At Culture Trip, Fox oversees brand advertising, PR, a growth team in charge of acquiring new site users, and product marketing management, a group of marketers that understand both what site visitors want and have technical knowledge — a specialist he says is hard to recruit.

His team is also doing qualitative research to discover more about its audience. “Some of the things that are we’re interested in figuring out is, when we make a recommendation, what is it that, why do people trust our recommendations?”

Expect “large scale” marketing in 2019, an event at tech conference South By Southwest in March, and much more personalized newsletters that will be emailed to people based on what they’ve done on the site. Culture Trip is unlikely to rely heavily on external creative agencies for any advertising, however. “You’re almost better off just doing it yourself because you understand your business and your data better than an agency can,” Fox said.

Branded content is another focus for next year and current clients include Corinthia Hotels and swimsuit brand Figleaves, with automotive brands and banks also interested. News won’t be a focus (but there is edgier content such as “How Targeted Dark Ads Are Manipulating Your Opinions”), partly to avoid advertising appearing next to negative news stories, but also because features are “far more monetizable” than news, according to Naudts.

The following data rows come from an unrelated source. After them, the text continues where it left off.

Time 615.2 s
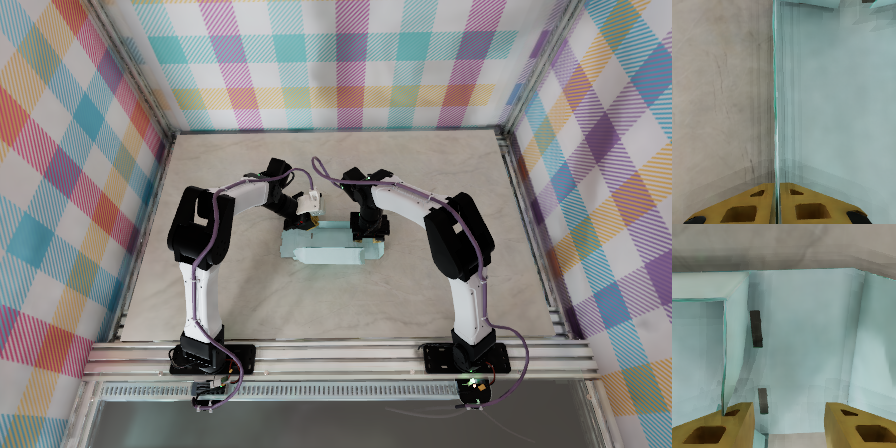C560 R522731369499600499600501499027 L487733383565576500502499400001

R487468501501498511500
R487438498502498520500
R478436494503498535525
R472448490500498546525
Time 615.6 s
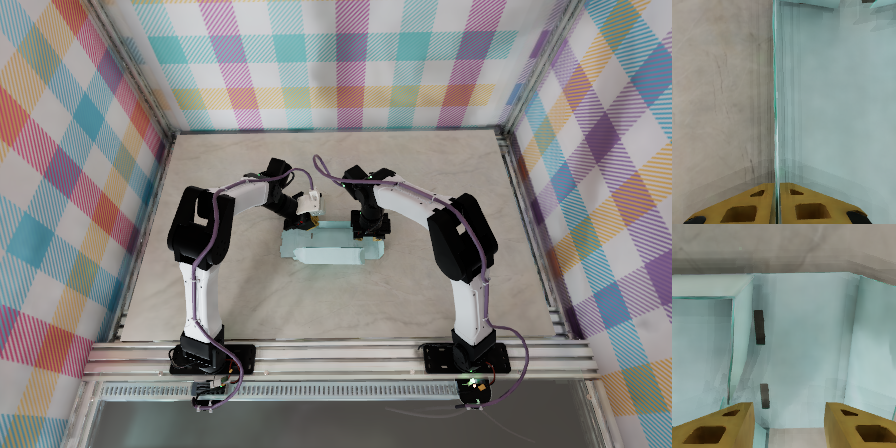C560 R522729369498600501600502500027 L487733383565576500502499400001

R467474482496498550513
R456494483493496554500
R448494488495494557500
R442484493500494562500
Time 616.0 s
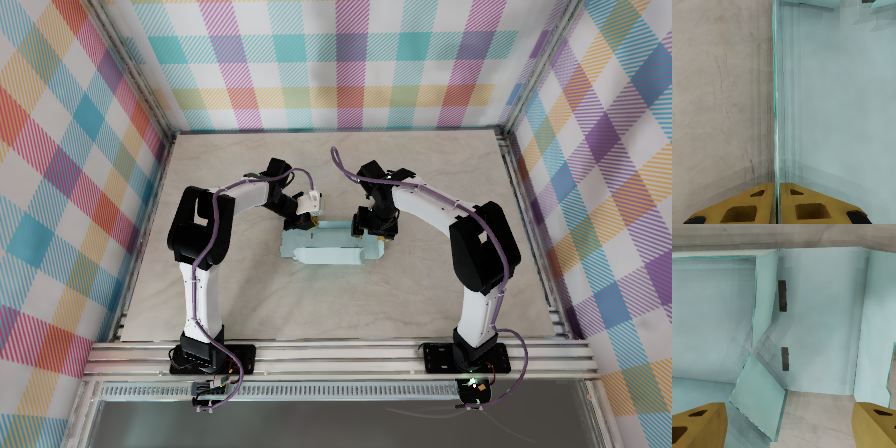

As the travel booking engine develops, how can the audience be sure that articles and recommendations are unbiased, and not just there to promote a particular hotel that Culture Trip will earn commission on?

Shacham says there has been “a lot” of discussion about this. “Users nowadays are smart, they can feel… kind of allergic to that and it doesn’t work,” he told CNBC. Chief Product Officer Nick Jakobi, who spent eight years at Google, advocates the search giant’s mantra, “Put the user first and everything else will follow,” Shacham said.

“It has to feel genuine and (be a place) that the person on the ground actually would want to recommend and wants to stay there, or has to be very clearly a different thing and the user is fully aware that you are offering them (a deal) on the airport hotel just because it’s really convenient… You have to be really clear about that and, ultimately, it will not work unless the users have that trust,” he added.

Profit is not a target, for now. Naudts expects to carry out a further funding round before he even thinks about margins, although he has high ambitions. Airbnb could be a partner, he suggests, but also an original content producer for the likes of Amazon, Hulu and Netflix.

How would that partnership with a Netflix work? “We could make content for them, right. We have the creative network to do to do that. And they would pay for that content.”